Biomedical researcher produces books on innate immunity, allergic disease
An immunologist in the Virginia-Maryland Regional College of Veterinary Medicine at Virginia Tech has compiled two new books designed to give biomedical researchers the latest protocols to study innate immunity and allergic disease using mouse models.
Irving C. Allen, assistant professor of inflammatory disease in the Department of Biomedical Sciences and Pathobiology, served as editor of “Mouse Models of Innate Immunity: Methods and Protocols,” published in July, and “Mouse Models of Allergic Disease: Methods and Protocols,” published in August. Both are part of Springer’s “Methods of Molecular Biology” series.
According to Allen, biomedical researchers often weigh their desire to improve human health against the ethical and logistical obstacles associated with human studies of disease. Laboratories around the world have successfully used mice as surrogates for these studies, and genetically-manipulated mouse strains have given researchers new tools to better understand the immune system.
“Mouse Models of Innate Immunity” and “Mouse Models of Allergic Disease” help biomedical researchers understand the breadth of mouse model approaches available to them in the study of the human immune system. In both, contributors provide step-by-step protocols for the design and execution of experiments.
Like other volumes in the “Methods of Molecular Biology” series, these books include contributions from an acclaimed group of international experts. Allen not only edited the compilations but also authored five protocols in the books.
“Mouse Models of Innate Immunity” begins with protocols for collecting and assessing cells relevant to innate immunity — the body’s first line of defense against infection by another organism.
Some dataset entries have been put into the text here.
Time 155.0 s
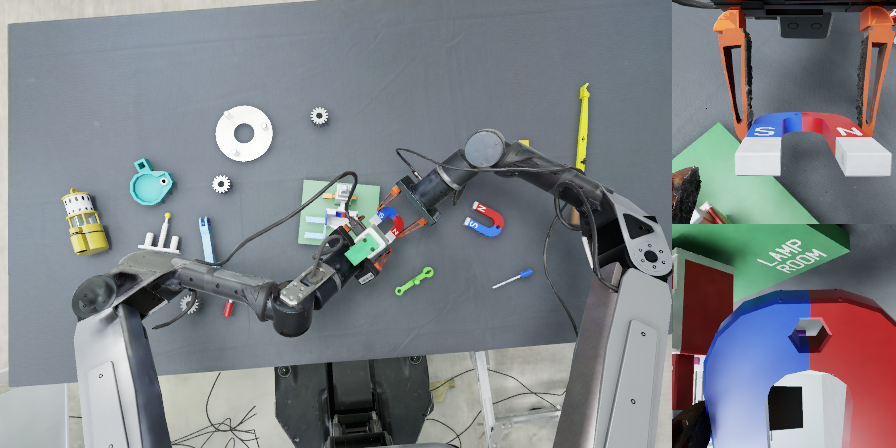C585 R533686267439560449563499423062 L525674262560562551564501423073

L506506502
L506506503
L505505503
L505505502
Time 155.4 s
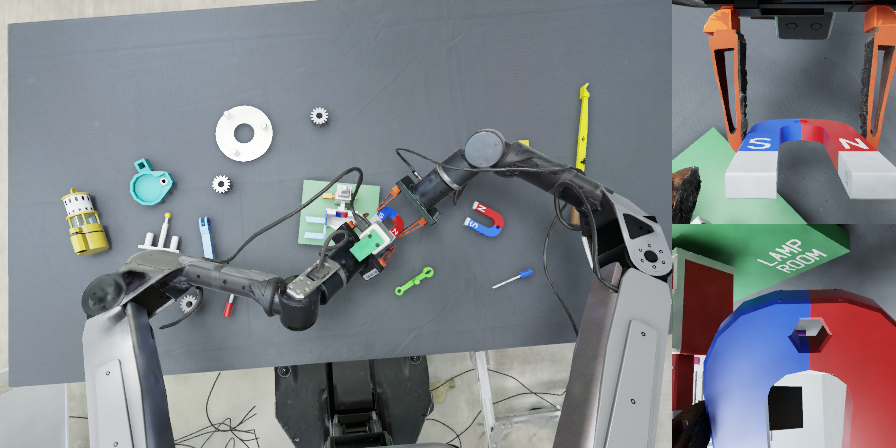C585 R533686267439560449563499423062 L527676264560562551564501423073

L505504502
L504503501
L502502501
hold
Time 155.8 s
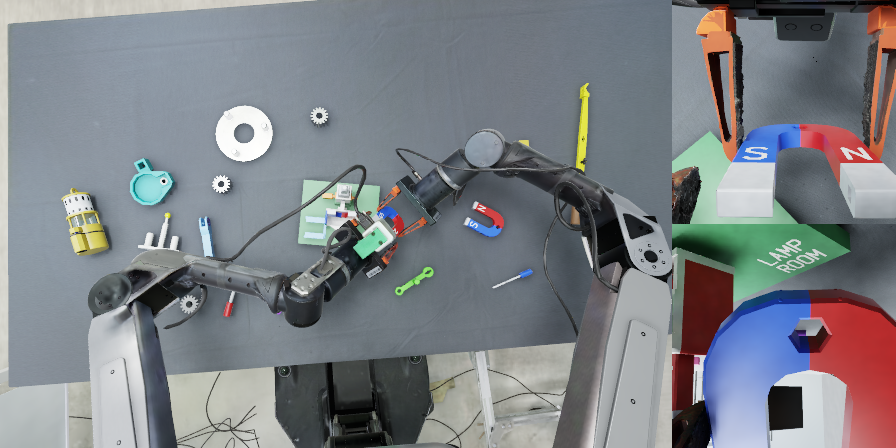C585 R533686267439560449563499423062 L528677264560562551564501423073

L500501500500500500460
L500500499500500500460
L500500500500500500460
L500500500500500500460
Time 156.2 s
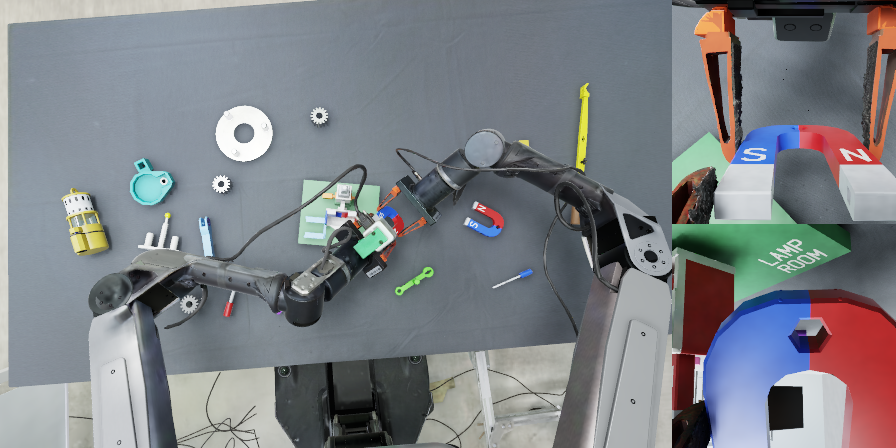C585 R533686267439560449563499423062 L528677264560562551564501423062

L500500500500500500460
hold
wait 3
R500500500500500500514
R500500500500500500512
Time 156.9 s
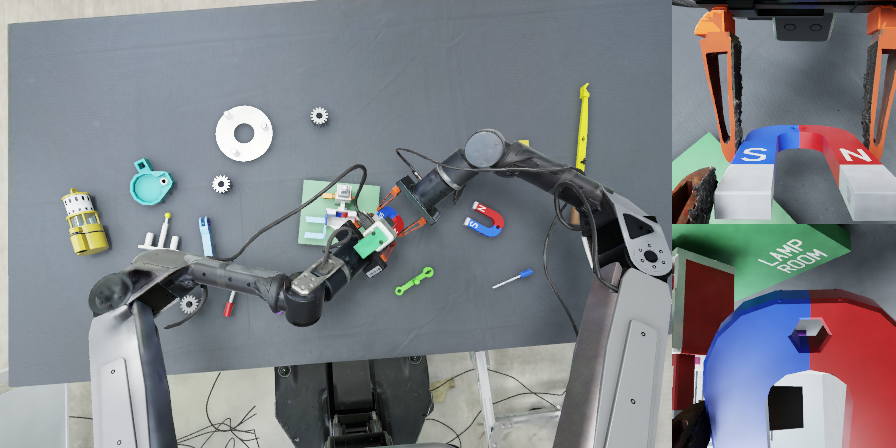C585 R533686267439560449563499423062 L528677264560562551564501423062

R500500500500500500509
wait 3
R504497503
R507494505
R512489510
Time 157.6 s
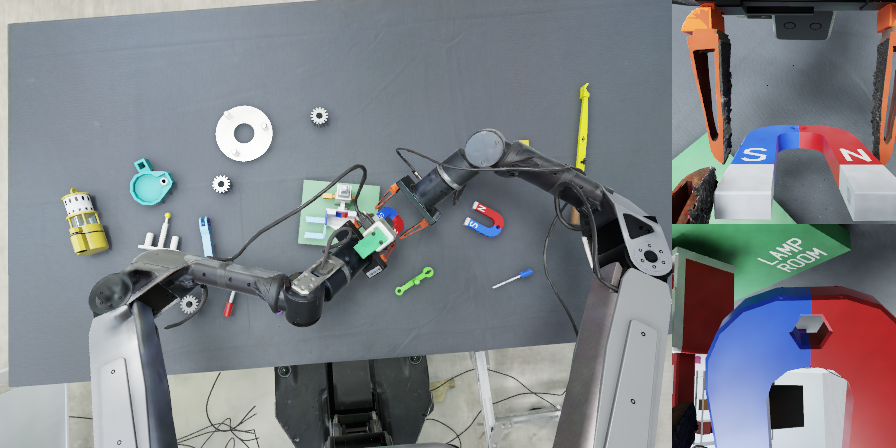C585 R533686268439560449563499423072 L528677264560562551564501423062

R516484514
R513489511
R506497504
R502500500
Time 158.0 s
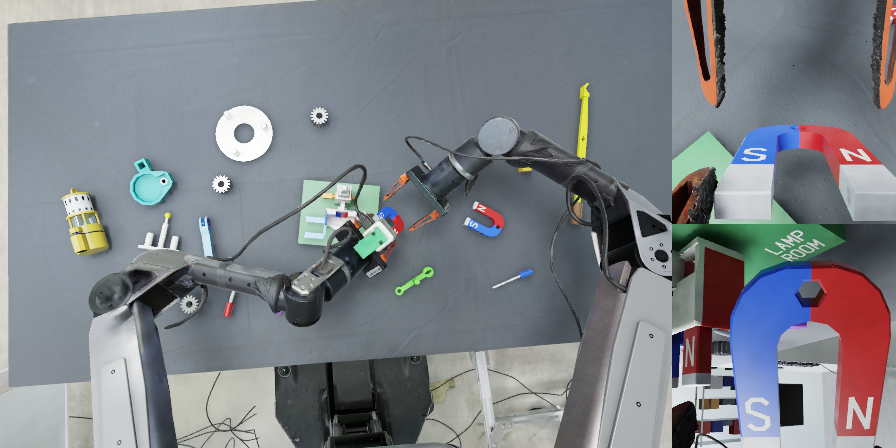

It also includes protocols for evaluating the innate immune response in the mouse, including models for respiratory infection, gastrointestinal infection, fungal and parasitic diseases, sepsis, and HIV infection.
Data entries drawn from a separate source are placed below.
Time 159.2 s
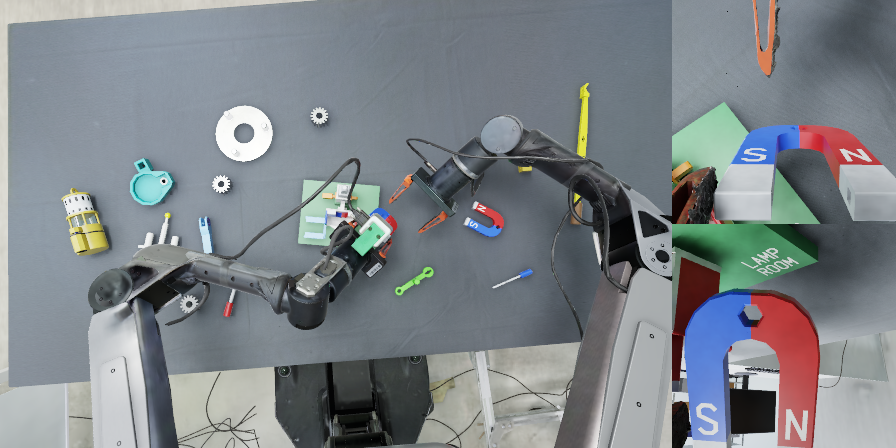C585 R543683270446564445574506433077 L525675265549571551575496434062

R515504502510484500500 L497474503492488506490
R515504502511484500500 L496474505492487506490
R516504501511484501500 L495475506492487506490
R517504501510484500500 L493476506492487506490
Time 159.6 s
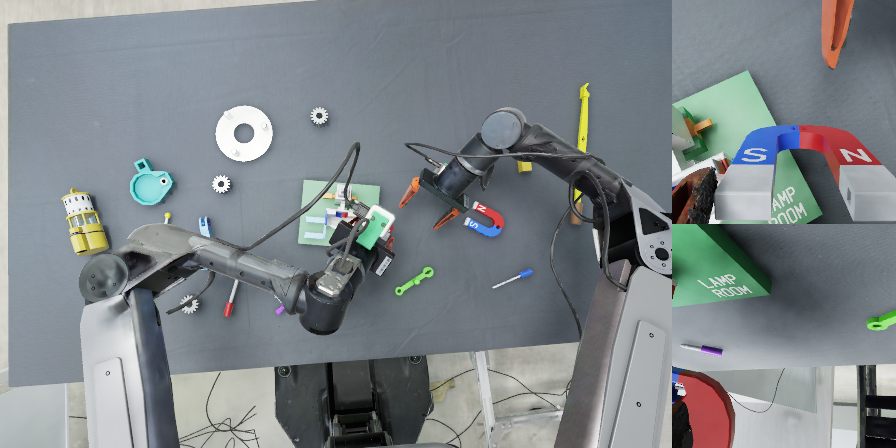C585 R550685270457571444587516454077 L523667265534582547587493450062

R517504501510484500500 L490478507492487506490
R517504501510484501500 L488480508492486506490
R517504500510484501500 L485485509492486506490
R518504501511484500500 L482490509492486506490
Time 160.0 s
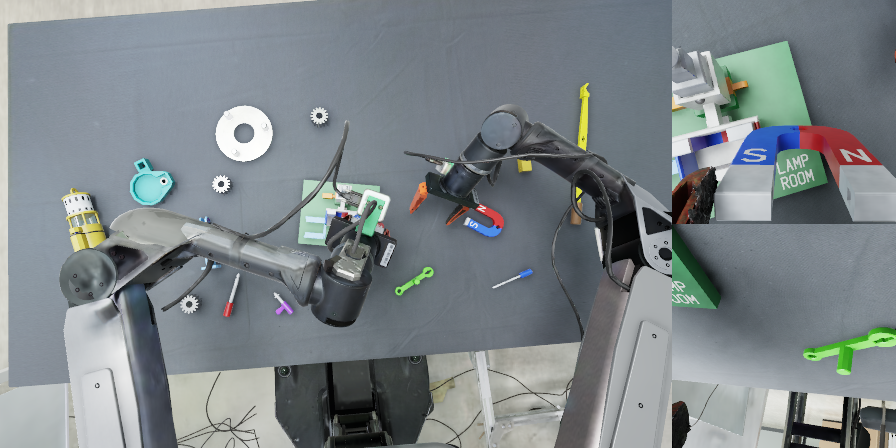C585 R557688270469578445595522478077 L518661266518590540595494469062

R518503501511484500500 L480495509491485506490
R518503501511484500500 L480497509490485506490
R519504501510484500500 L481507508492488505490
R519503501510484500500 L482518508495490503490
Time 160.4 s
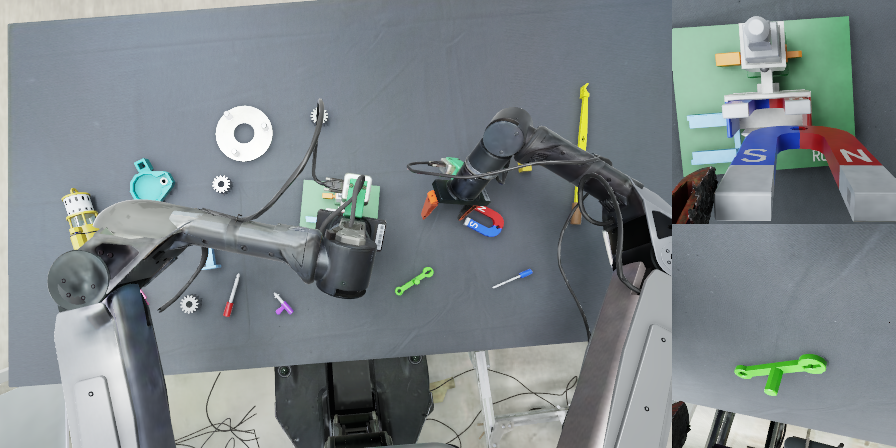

Meanwhile, “Mouse Models of Allergic Disease” opens with techniques for the isolation and evaluation of cell types relevant to a diverse range of allergic diseases and then covers mouse models of several human allergic diseases, including systematic anaphylaxis, contact hypersensitivity, allergic rhinitis, and asthma. It also includes chapters on indirect mediators of allergic diseases, such as the nervous system, pathogen-associated molecular patterns, and gut microbes.
Allen joined the veterinary college’s growing team of inflammatory disease researchers last spring. He was previously an immunology researcher at the Lineberger Comprehensive Cancer Center at the University of North Carolina at Chapel Hill. In addition to animal models of innate immunity and allergic disease, Allen also has research interests in cancer immunology and host-pathogen interactions.